In the early morning hours of November 14, 1997, defendant and codefendant Erica Colon robbed a livery cab driver. With the gun pointed at the driver, defendant told the driver that she would shoot him if he did not hand over his money. When the driver said that his money was in the trunk, defendant warned that she would shoot him if he opened the door. The driver did not heed the warning and defendant shot him once, killing him.
It was not an abuse of discretion to preclude certain psychiatric testimony about defendant's mental state and competency to waive her Miranda rights. The testimony offered no special professional or scientific knowledge or skill outside the range of ordinary intelligence or training (People v Cronin, 60 NY2d 430, 433 [1983]), and was equivalent to an opinion that the defendant's waiver was not knowing and voluntary (see People v Ciaccio, 47 NY2d 431, 439 [1979]).
Defendant's motion to suppress her written and videotaped statements was properly denied. Despite her age and limited intelligence, the record supports the motion court's finding that defendant made a knowing and intelligent waiver of her rights (People v Williams, 62 NY2d 285, 288-289 [1984]).

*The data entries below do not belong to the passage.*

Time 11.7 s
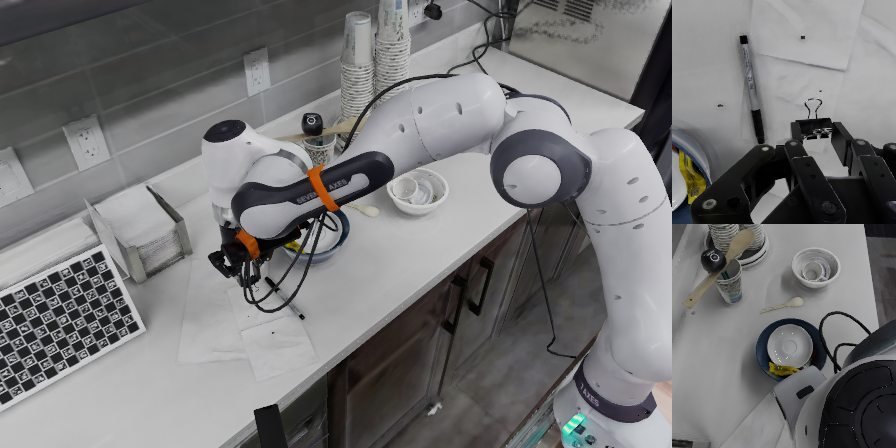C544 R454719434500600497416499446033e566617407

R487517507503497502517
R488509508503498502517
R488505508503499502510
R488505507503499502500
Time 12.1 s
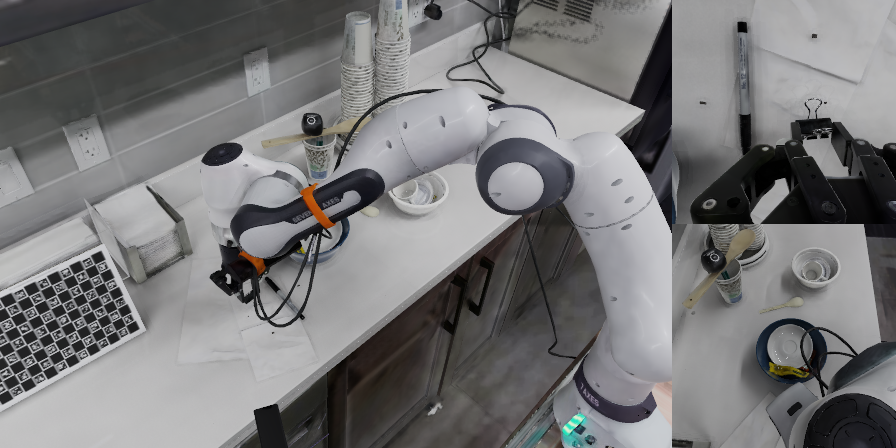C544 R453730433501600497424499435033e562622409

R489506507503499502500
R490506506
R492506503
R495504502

Defendant's claim, raised for the first time on appeal, that her conviction was not supported by legally sufficient evidence because the act of killing the driver was intentional, is unpreserved (CPL 470.05 [2]; People v Gray, 86 NY2d 10 [1995]), and we decline to review it in the interest of justice since she argued at trial that the murder was not intentional (People v Aezah, 191 AD2d 312, 313 [1993], lv denied 81 NY2d 1010 [1993]). Defendant's alternative argument, that the circumstances of this crime do not fit depraved indifference murder, although presented in her pretrial motion to dismiss the indictment, is also unpreserved (People v Napolitano, 282 AD2d 49, 52 [2001], lv denied 96 NY2d 866 [2001]). Even if we were to review these arguments, we would find that the jury could have reasonably concluded, particularly if it credited portions of defendant's statement, that she lacked homicidal intent but acted under circumstances evincing a depraved indifference to human life (see Penal Law 125.25 [2]; People v Patterson, 38 AD3d 431, 431-432 [2007]). To the extent that defendant challenges the sufficiency of the grand jury evidence, it is not reviewable on appeal (CPL 210.30 [6]; Napolitano, 282 AD2d at 52).

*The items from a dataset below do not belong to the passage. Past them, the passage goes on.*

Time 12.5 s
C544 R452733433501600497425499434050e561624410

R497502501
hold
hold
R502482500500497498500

Defendant's weight of the evidence claim is similarly unavailing. Weighing the relative probative force of conflicting testimony and the relative strength of conflicting inferences that may be drawn from such testimony (People v Bleakley, 69 NY2d 490, 495 [1987]), the evidence supports all of the elements of depraved indifference murder "as charged without objection by defendant" (People v Noble, 86 NY2d 814, 815 [1995]; People v Cooper, 88 NY2d 1056 [1996]) and consistent with People v Register (60 NY2d 270 [1983], cert denied 466 US 953 [1984]), the law then controlling with respect to depraved indifference murder (Policano v Herbert, 7 NY3d 588, 600 [2006]).
"[F]ocus[ing] ... upon an objective assessment of the degree of risk presented by defendant's reckless...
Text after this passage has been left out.